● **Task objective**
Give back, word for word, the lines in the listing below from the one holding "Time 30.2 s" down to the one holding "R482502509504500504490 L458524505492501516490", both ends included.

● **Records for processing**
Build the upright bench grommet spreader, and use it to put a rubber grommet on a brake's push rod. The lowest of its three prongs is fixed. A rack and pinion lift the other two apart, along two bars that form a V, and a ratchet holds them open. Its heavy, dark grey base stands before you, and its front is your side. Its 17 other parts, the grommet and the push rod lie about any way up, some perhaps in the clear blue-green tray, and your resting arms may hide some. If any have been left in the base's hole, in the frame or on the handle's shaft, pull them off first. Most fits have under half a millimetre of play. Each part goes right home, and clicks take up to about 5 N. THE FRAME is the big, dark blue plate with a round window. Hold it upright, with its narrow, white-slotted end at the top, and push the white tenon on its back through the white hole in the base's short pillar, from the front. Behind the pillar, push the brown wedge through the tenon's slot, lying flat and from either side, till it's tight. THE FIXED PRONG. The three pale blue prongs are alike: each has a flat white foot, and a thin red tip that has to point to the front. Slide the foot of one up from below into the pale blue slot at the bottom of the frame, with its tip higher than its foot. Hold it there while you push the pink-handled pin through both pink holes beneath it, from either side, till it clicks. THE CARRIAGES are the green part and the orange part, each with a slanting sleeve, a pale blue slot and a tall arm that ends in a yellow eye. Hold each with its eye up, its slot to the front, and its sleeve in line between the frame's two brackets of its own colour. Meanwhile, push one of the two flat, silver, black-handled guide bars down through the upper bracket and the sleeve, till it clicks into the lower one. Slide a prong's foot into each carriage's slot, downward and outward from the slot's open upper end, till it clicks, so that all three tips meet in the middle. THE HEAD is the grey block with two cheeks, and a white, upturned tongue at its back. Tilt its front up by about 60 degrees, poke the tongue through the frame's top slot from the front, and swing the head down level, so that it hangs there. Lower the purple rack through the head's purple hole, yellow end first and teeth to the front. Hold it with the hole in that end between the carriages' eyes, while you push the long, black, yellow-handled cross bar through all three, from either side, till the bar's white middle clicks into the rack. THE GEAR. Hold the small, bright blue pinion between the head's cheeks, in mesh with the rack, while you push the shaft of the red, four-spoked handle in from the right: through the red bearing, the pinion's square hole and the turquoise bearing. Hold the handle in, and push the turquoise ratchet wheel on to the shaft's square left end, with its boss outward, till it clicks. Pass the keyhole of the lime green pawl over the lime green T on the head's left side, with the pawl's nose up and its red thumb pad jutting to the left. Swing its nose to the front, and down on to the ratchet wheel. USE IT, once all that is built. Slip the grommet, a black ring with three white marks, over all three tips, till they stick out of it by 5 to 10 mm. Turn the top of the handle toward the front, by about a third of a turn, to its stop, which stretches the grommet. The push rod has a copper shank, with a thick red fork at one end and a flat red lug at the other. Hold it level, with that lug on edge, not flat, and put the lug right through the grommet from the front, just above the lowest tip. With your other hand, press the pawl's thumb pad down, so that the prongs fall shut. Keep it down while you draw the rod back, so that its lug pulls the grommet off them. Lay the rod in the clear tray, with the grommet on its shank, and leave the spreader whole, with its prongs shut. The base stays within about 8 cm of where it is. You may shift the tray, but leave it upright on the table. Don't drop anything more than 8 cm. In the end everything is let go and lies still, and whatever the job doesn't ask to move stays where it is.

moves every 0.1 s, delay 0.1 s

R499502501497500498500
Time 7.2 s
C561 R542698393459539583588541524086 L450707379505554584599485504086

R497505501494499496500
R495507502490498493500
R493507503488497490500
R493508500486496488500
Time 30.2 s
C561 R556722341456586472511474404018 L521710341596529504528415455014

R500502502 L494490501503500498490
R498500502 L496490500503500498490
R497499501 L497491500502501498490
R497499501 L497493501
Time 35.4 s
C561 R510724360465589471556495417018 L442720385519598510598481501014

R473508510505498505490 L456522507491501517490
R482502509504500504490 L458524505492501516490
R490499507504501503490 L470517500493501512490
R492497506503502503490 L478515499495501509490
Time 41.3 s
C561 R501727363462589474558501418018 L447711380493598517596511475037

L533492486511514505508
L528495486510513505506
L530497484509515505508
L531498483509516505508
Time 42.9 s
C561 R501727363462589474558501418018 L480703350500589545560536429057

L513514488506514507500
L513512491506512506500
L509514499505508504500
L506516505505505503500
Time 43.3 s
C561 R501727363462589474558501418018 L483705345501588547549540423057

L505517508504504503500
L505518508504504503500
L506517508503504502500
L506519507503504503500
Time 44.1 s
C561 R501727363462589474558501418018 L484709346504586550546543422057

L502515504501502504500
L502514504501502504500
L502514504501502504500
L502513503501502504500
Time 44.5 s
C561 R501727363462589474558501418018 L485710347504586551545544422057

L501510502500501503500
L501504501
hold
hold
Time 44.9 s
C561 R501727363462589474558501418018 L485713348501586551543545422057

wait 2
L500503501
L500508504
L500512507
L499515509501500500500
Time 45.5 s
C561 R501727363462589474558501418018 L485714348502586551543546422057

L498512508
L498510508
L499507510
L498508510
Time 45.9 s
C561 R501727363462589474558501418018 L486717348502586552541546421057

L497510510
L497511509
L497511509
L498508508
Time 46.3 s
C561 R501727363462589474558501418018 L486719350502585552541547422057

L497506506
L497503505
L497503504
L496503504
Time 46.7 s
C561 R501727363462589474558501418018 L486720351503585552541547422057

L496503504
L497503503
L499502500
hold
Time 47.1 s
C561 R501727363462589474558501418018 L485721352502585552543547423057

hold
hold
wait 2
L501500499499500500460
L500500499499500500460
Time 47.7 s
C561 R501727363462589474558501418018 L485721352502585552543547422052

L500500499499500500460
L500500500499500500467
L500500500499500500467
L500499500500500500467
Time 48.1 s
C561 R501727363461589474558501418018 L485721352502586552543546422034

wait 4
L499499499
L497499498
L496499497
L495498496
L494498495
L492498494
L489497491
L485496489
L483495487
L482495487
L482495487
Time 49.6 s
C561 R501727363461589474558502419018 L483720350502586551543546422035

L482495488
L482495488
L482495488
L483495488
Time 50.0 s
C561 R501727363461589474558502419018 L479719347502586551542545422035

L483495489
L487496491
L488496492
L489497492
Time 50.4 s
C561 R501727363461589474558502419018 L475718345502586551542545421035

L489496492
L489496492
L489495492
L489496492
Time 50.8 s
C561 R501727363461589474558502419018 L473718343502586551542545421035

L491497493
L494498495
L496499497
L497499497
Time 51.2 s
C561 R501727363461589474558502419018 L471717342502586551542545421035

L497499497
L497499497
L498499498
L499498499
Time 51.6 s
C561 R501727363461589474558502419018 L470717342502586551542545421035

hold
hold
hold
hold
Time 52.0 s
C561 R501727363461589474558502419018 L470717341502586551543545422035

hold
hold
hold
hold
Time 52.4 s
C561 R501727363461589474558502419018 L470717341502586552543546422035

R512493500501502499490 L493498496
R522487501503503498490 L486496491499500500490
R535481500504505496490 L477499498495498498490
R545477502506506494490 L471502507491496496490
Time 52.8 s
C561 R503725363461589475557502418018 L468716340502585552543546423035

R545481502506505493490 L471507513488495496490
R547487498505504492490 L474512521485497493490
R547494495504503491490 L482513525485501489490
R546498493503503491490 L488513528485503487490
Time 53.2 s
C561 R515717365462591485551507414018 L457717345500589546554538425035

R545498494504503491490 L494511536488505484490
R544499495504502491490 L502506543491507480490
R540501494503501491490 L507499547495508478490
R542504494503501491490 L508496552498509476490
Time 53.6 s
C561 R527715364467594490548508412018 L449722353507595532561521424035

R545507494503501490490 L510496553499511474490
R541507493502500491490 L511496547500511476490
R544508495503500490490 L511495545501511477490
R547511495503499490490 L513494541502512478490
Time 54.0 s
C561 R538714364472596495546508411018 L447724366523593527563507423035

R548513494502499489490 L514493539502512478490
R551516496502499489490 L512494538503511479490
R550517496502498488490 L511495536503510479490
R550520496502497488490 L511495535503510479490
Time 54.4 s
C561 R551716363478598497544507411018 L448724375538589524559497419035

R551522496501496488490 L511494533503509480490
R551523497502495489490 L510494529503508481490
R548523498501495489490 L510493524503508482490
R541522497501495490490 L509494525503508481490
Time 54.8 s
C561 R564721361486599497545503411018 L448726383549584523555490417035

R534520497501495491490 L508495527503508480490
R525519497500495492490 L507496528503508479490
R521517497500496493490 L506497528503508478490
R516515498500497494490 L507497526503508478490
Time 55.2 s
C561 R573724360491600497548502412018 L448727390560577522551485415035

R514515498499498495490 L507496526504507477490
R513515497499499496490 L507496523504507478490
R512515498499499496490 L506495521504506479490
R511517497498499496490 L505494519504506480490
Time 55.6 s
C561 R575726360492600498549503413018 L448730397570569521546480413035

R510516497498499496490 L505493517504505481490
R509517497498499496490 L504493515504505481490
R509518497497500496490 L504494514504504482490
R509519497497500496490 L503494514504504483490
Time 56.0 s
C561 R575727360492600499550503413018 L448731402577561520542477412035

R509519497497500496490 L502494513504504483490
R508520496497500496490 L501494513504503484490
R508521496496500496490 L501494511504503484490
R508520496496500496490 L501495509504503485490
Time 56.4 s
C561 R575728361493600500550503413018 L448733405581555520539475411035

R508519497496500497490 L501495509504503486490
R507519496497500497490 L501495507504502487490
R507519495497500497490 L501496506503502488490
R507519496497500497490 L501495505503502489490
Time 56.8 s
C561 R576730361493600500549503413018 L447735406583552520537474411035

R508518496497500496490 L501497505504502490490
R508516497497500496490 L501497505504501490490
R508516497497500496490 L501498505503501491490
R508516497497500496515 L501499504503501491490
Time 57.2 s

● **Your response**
Time 30.2 s
C561 R556722341456586472511474404018 L521710341596529504528415455014

R500502502 L494490501503500498490
R498500502 L496490500503500498490
R497499501 L497491500502501498490
R497499501 L497493501
Time 35.4 s
C561 R510724360465589471556495417018 L442720385519598510598481501014

R473508510505498505490 L456522507491501517490
R482502509504500504490 L458524505492501516490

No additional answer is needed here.